Figure 3. Anti-platelet therapies for AAA in the preclinical stage. Adhesion proteins/receptors on the surface of platelets that can bind to other cells or the extracellular matrix include the integrin family (e.g. α2β1, αIIbβ3), the immunoglobulin superfamily (e.g. GPVI), the leucinerich repeat family (e.g. GPIb-IX-V complex), the G-proteincoupled receptors (PAR-1, PAR-4, P2Y1, P2Y12 and TxA2) and the C-type lectin receptor family (e.g. P-selectin), etc. Some of these receptors are involved in the progression of AAA while others remain to be unexplored. Aspirin irreversibly inhibits platelet COX-1, blocks TxA2 production in platelets and decrease platelet aggregation. P2Y12 receptors are crucial for the platelet activation potentiated by agonists, including ADP, collagen, vWF and TxA2. P2Y12 receptor antagonists, such as clopidogrel and ticagrelor, inhibit platelet activation by irreversibly binding to P2Y12 receptors and blocking the ADP-dependent pathway. Integrin αIIbβ3 is expressed at high levels in platelets. Upon agonist stimulation, it switches from a low- to high-affinity state for fibrinogen and other ligands, leading to integrin clustering and activating outside-in signaling, which drives platelet aggregation and thrombus consolidation. The illustration elements are from Biorender (https://biorender.com/).
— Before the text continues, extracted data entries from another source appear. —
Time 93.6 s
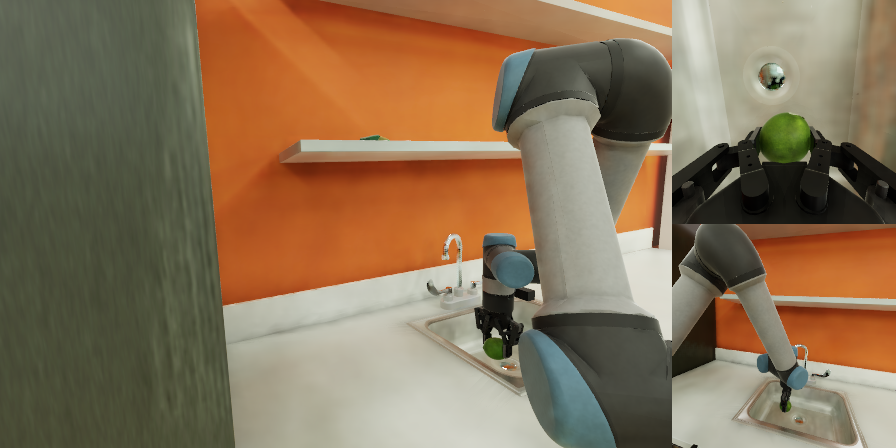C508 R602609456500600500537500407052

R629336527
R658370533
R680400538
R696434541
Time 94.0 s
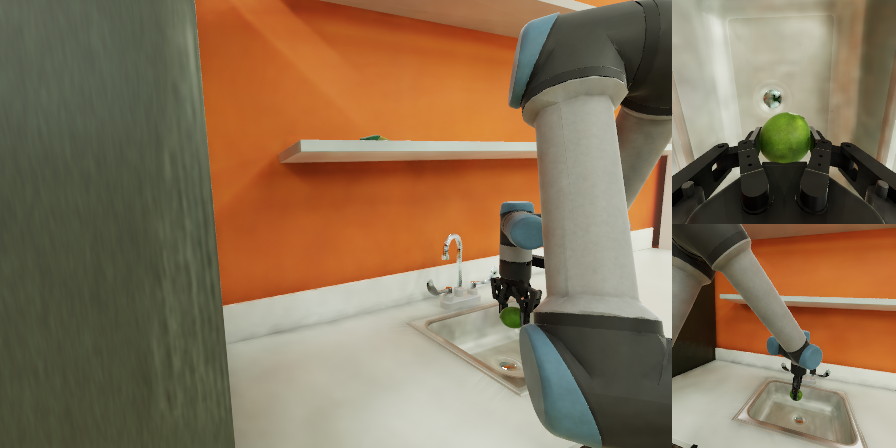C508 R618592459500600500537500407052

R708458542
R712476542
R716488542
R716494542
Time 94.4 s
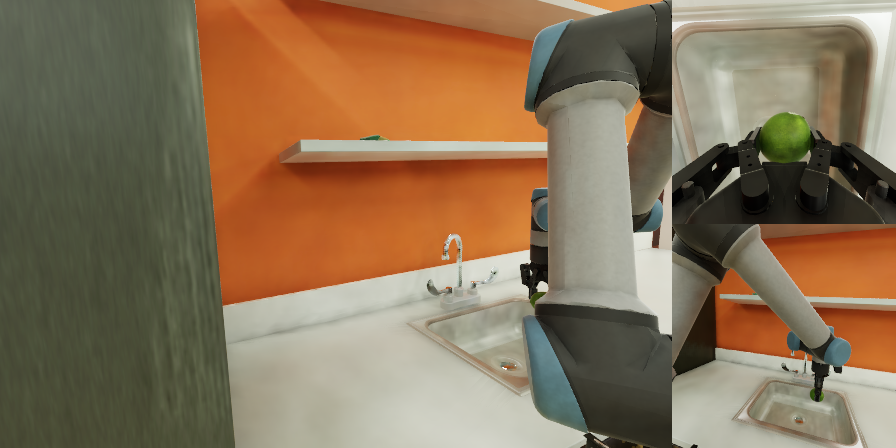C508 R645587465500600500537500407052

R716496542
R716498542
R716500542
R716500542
  1. The rest of the paper is clear and well organized.The english is excellent, the phrases are well organized. The sources are a lot, there is not too much self-citing, some sources may be not so relevant but they add details to the review. In conclusion, the review is very complete and detailed, it could be more schematic and some repetitions can be removed in order to make the paper more attractive. The topic is interesting and is well explained, but some more suggestions about the clinical prospects may be useful.

Response:

Thank you for your positive comments. We have removed some repetitions throughout the manuscript and rewritten some paragraphs as you suggested in the above comments to make the review paper more schematic, coherent and logical.

 

 

Besides, we have checked the manuscript and revised some grammatical and lexical errors, including capitalization, italics, incorrect phrase, word spelling and etc. Also, we highlighted all changes within the document by red-colored text.

 

Special thanks for your good comments. We appreciate for editors/reviewers’ warm work earnestly, and hope that we have now produced a more balance and better account of our work. Once again, thank you very much for your comments and suggestion.